Nathans directors sentenced

Nathans Finance directors Mervyn Doolan and Roger Moses will each serve more than two years in jail and have to pay hefty fines for making misleading statements in prospectuses.

Friday, September 2nd 2011, 2:03PM 3 Comments

by Jenny Ruth

Doolan, Moses and a third director, Don Young, were convicted in July of five criminal offences involving offer documents containing untrue statements.

Nathans went into receivership in August 2007 owing 7,082 “mums and dads” investors about $174 million. Investors have been repaid 3.7 cents in the dollar of their principal with the last distribution in December 2009.

Justice Paul Heath of the High Court sentenced Doolan to two years and four months in prison and ordered to pay $150,000 in reparation. Moses, who had been Nathans' chairman, was sentenced to two years and two months in prison and ordered to pay $425,000 in reparation.

Young was ordered to serve nine months home detention and to do 300 hours community work and to pay $310,000 in reparation.
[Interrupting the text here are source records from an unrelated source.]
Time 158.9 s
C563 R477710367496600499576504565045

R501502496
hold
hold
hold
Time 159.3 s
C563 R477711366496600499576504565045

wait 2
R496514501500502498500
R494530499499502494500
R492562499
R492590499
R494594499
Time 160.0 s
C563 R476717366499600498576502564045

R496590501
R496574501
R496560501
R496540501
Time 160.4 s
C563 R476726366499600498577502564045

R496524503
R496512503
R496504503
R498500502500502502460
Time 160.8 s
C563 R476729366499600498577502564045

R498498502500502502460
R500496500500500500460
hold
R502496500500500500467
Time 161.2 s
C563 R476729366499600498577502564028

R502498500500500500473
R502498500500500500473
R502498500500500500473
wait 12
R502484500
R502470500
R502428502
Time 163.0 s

The maximum penalty each director faced was five years in jail and a fine of up to $300,000 and “if the offence is a continuing one, to a further fine not exceeding $10,000 for every day or part of a day during which the offence is continued.”
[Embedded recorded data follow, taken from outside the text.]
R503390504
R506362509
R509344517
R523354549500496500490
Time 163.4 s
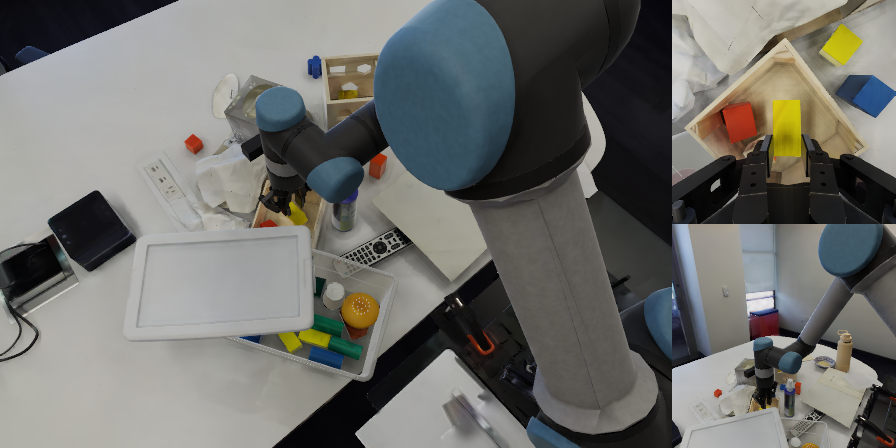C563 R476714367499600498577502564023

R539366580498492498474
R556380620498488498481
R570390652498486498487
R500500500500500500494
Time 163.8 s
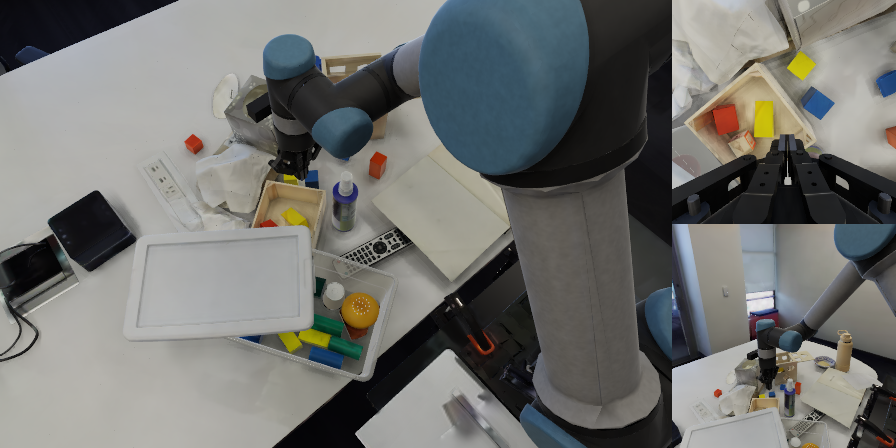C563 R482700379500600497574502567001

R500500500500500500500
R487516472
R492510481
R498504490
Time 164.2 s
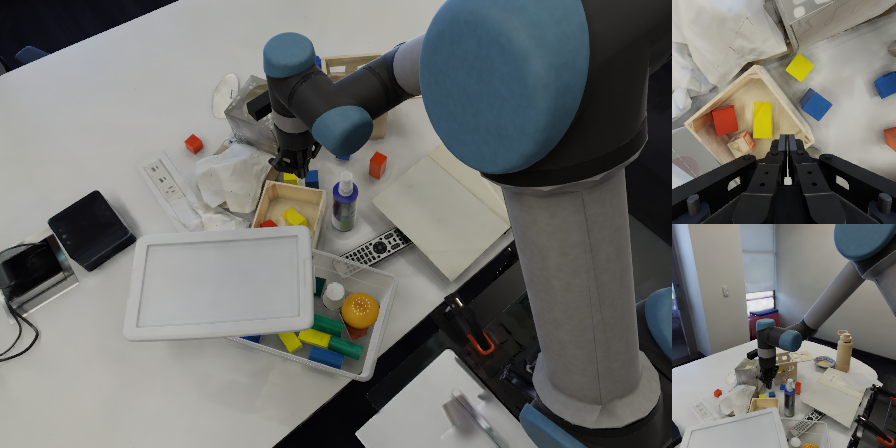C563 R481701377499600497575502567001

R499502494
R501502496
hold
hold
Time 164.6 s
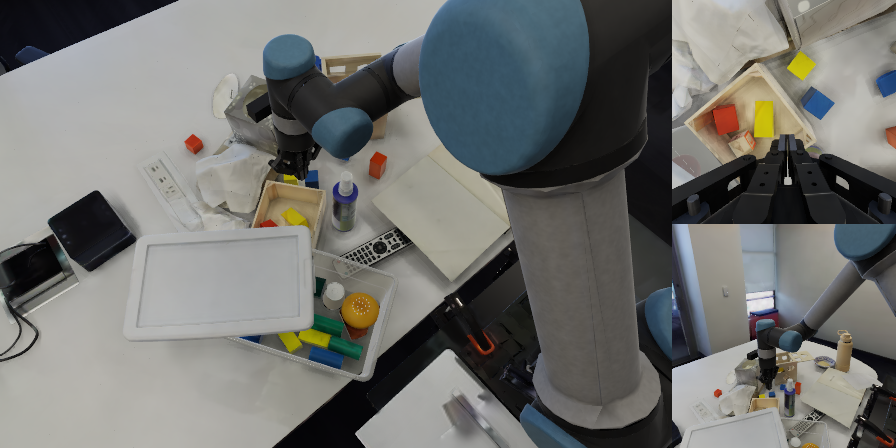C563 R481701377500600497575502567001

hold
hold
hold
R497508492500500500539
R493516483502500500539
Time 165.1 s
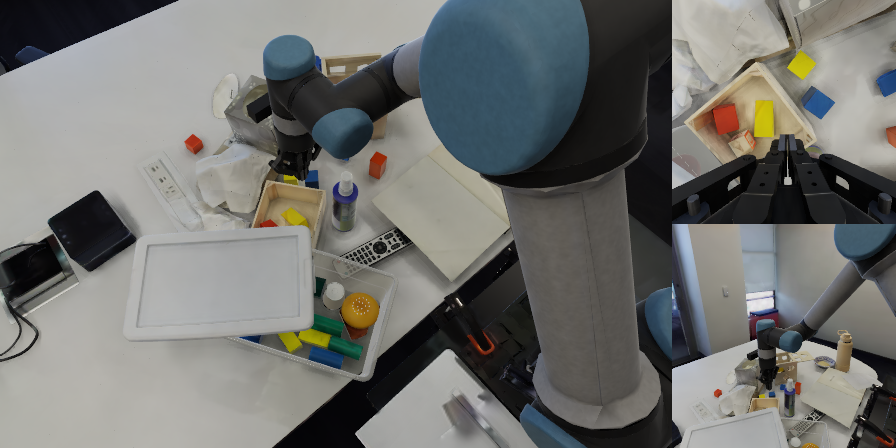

According to the New Zealand Herald, Heath said on sentencing the three men's offending “did not involve any element of dishonesty, rather the performance of directors was inept. It was far below the standard any investor would expect.”

The Financial Markets Authority (FMA) welcomed the sentencing, chief executive Sean Hughes saying it sends a clear message the courts regard untrue statements in offer documents as a serious breach of the law.

“The guilty verdict in this case, and the penalties imposed, show financial markets participants can expect to be held accountable for their conduct,” Hughes says.

John Hotchin, who was also a director and who founded Nathans and its parent company VTL Group in partnership with Doolan, pleaded guilty to three of the same charges in March and was fined $200,000 and sentenced to 11 months home detention and 200 hours community service.

Stevens and Moses had charges of breaching securities law dismissed in 2001 although an employee was fined $12,000 in 2002 on similar charges.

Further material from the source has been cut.